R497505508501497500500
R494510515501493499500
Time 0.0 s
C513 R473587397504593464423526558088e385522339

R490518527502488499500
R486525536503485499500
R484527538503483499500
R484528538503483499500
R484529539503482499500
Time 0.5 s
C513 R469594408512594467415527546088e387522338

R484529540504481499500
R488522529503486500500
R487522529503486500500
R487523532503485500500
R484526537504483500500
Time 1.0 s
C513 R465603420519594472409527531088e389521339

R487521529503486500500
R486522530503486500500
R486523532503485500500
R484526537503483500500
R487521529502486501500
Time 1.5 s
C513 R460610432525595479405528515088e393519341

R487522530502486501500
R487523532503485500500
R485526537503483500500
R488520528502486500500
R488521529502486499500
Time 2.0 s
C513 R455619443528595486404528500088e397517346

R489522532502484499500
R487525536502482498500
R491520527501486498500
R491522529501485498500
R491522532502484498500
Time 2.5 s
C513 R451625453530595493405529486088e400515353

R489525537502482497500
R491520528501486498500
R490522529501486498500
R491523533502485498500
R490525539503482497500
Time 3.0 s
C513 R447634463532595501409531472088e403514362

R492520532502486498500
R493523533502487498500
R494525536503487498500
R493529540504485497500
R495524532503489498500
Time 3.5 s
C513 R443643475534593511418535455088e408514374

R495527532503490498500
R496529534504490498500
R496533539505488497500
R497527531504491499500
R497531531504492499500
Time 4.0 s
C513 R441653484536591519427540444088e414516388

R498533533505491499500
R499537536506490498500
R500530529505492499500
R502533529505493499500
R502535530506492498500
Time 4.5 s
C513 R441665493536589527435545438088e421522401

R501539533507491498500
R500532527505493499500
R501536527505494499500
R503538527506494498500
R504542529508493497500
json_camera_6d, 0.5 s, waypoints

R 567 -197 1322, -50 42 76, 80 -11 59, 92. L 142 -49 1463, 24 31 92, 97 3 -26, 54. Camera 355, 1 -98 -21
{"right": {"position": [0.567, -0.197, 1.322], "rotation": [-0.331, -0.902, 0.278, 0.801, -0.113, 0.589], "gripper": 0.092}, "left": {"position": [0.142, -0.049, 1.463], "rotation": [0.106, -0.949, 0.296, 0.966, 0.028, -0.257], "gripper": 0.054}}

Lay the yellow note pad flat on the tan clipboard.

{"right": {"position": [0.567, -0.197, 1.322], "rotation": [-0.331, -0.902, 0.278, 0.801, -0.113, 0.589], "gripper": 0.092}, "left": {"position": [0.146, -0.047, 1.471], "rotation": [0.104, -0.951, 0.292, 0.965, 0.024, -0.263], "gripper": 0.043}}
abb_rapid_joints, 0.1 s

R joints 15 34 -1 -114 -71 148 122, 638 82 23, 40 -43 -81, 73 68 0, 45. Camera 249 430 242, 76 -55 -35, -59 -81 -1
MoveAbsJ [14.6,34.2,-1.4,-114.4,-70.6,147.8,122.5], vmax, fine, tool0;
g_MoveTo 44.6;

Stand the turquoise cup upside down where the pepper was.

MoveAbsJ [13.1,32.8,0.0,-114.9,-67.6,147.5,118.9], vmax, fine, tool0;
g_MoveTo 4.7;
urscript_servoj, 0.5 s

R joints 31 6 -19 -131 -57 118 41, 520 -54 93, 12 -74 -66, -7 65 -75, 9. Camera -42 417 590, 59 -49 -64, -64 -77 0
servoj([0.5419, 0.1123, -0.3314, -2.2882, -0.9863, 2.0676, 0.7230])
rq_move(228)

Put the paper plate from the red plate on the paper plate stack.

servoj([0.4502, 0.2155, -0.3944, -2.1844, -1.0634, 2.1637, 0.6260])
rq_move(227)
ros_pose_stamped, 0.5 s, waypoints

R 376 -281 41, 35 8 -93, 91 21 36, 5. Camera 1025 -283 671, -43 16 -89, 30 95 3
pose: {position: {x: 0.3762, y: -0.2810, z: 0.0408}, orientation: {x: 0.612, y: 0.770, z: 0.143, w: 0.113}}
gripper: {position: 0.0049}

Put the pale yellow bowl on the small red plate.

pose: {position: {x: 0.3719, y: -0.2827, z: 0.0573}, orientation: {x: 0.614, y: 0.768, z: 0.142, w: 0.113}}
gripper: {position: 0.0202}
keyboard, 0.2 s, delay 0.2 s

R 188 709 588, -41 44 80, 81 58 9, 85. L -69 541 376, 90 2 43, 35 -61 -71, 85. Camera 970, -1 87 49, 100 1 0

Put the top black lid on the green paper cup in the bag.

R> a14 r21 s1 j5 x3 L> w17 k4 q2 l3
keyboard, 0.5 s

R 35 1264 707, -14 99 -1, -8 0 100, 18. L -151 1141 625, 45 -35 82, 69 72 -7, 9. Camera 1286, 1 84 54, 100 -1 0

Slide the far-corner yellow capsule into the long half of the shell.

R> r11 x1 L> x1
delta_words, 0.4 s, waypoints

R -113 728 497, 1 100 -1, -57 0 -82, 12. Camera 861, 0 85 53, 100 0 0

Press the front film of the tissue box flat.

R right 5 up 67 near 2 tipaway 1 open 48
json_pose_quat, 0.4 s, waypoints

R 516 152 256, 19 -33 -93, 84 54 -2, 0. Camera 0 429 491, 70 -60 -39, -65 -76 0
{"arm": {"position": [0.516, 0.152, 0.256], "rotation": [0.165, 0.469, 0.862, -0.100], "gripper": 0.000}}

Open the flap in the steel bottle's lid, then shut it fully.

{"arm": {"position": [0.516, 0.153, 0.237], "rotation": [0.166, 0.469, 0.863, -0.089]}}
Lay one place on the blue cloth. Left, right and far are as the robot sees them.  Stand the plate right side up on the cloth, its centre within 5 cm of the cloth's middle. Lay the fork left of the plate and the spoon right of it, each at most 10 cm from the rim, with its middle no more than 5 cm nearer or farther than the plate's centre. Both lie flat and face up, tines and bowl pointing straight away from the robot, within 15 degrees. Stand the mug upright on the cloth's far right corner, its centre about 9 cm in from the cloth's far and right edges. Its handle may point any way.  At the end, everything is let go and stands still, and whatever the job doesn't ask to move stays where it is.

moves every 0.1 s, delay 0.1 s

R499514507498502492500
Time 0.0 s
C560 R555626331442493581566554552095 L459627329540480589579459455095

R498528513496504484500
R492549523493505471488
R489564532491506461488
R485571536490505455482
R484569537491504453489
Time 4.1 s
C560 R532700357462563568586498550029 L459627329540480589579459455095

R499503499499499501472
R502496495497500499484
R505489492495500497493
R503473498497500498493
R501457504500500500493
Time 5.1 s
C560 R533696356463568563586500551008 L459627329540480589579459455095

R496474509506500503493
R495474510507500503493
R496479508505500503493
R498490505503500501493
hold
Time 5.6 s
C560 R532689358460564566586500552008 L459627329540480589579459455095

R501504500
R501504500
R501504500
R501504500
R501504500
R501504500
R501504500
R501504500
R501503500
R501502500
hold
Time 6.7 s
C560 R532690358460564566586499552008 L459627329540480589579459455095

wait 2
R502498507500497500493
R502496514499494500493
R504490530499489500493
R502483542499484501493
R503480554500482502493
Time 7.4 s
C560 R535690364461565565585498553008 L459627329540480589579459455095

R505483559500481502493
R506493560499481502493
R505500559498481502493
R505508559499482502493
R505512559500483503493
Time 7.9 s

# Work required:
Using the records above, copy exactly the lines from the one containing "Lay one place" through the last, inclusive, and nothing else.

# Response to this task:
Lay one place on the blue cloth. Left, right and far are as the robot sees them.  Stand the plate right side up on the cloth, its centre within 5 cm of the cloth's middle. Lay the fork left of the plate and the spoon right of it, each at most 10 cm from the rim, with its middle no more than 5 cm nearer or farther than the plate's centre. Both lie flat and face up, tines and bowl pointing straight away from the robot, within 15 degrees. Stand the mug upright on the cloth's far right corner, its centre about 9 cm in from the cloth's far and right edges. Its handle may point any way.  At the end, everything is let go and stands still, and whatever the job doesn't ask to move stays where it is.

moves every 0.1 s, delay 0.1 s

R499514507498502492500
Time 0.0 s
C560 R555626331442493581566554552095 L459627329540480589579459455095

R498528513496504484500
R492549523493505471488
R489564532491506461488
R485571536490505455482
R484569537491504453489
Time 4.1 s
C560 R532700357462563568586498550029 L459627329540480589579459455095

R499503499499499501472
R502496495497500499484
R505489492495500497493
R503473498497500498493
R501457504500500500493
Time 5.1 s
C560 R533696356463568563586500551008 L459627329540480589579459455095

R496474509506500503493
R495474510507500503493
R496479508505500503493
R498490505503500501493
hold
Time 5.6 s
C560 R532689358460564566586500552008 L459627329540480589579459455095

R501504500
R501504500
R501504500
R501504500
R501504500
R501504500
R501504500
R501504500
R501503500
R501502500
hold
Time 6.7 s
C560 R532690358460564566586499552008 L459627329540480589579459455095

wait 2
R502498507500497500493
R502496514499494500493
R504490530499489500493
R502483542499484501493
R503480554500482502493
Time 7.4 s
C560 R535690364461565565585498553008 L459627329540480589579459455095

R505483559500481502493
R506493560499481502493
R505500559498481502493
R505508559499482502493
R505512559500483503493
Time 7.9 s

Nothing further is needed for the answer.